ドナルド・トランプ氏がその座を射止めた米国の大統領は「世界最強の軍隊」の最高司令官であり、事実上、世界の最高権力者といっていい。それでも、「米国の憲法では大統領が、『独裁者』にはなれない仕組みを作っている」(中岡望・東洋英和女学院大学大学院客員教授)のである。
議会と大統領と最高裁判所が厳密な三権分立の制度を取る米国では、大統領に予算提出権も法案提出権もない。必要な法案や予算は「教書」として示し、議会に作ってもらわなければならない。
しかも、米国の議員には法案の採決の際、日本のように所属政党の方針に従わせる「党議拘束」の慣例がない。そのため、共和党の議員がトランプ大統領の成立させたい法案や予算案に反対する事態は十分起こりうる。
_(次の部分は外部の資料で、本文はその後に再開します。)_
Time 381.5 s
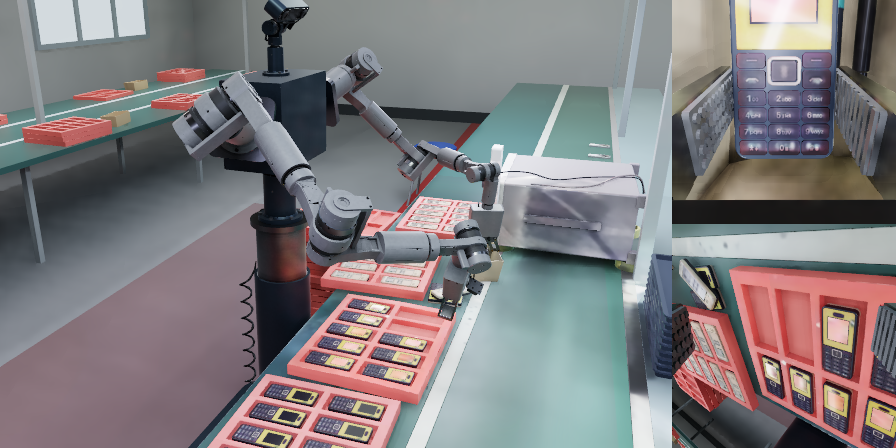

だからホワイトハウスは、法案ごとに共和党と民主党の議員たちを説得に回る。
大統領による閣僚の任命も上院の同意が必要だ。前出の中岡氏は米国の大統領の権限をこう整理する。
「米国では建国当時から独裁者的な大統領をつくらないことを出発点に国の制度を定めてきた。まず、大統領単独の判断で戦争はできません。あくまで権利は議会にあり、大統領は議会の承認を得て初めて宣戦布告できる。条約の締結も議会の権限。従ってTPP(環太平洋連携協定)を通すには議会の承認がいる。
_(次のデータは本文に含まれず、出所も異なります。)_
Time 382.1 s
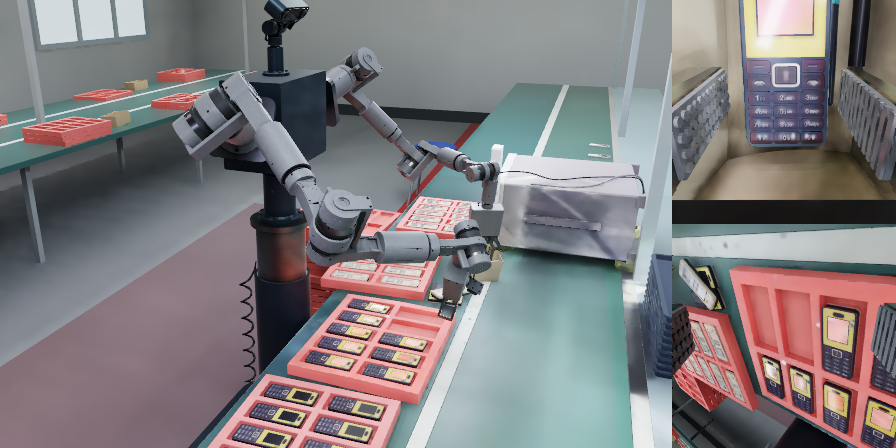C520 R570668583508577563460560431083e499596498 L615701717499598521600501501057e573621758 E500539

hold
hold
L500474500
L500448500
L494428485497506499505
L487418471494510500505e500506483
ただ、トランプ氏が公約したように議会に承認されていないTPPからの脱退は大統領判断でできるでしょう。また、メキシコ国境の壁建設も国家予算を動かすなら議会の承認が必要で、大統領の独断ではできません。建設費を全額メキシコ政府が負担するなら可能かもしれませんが」
トランプ氏が共和党全国委員長のラインス・プリーバス氏を首席補佐官に起用したことにも、大統領といえども強力な権限を持つ議会を敵に回せば国家の運営ができないという判断がある。国内での権力という面では、議院内閣制の下、与党が衆参で圧倒的な数を握って予算も法案も思うように成立させられる現在の安倍晋三・首相の方が強いほどだ。